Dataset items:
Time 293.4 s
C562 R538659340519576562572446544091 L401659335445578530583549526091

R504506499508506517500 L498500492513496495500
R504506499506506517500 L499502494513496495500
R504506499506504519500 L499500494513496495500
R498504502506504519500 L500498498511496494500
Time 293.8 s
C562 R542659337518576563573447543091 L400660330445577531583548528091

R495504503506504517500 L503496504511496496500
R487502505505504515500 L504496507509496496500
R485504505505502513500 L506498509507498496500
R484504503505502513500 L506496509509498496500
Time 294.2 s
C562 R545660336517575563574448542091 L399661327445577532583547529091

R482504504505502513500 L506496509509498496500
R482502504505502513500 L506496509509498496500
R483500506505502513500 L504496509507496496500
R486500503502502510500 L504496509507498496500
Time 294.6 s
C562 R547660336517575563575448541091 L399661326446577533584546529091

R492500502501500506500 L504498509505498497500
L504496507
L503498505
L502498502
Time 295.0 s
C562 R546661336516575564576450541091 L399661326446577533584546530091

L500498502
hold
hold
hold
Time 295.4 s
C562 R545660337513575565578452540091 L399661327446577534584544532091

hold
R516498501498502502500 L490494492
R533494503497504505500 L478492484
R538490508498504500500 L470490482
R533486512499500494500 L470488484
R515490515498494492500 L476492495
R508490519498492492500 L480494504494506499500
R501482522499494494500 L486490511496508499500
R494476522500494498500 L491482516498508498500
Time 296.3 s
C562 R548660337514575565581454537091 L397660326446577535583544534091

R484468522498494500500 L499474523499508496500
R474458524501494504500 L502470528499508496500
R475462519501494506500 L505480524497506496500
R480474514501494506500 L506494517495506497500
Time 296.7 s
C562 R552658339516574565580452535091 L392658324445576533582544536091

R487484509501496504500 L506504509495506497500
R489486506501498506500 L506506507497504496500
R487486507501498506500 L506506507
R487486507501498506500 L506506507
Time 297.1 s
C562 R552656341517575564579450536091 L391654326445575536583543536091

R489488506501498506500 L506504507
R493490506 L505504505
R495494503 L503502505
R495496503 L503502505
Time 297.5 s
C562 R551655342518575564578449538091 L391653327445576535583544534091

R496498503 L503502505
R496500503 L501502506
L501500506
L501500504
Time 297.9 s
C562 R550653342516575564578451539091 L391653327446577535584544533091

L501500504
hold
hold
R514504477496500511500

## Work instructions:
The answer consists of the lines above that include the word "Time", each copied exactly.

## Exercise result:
Time 293.4 s
Time 293.8 s
Time 294.2 s
Time 294.6 s
Time 295.0 s
Time 295.4 s
Time 296.3 s
Time 296.7 s
Time 297.1 s
Time 297.5 s
Time 297.9 s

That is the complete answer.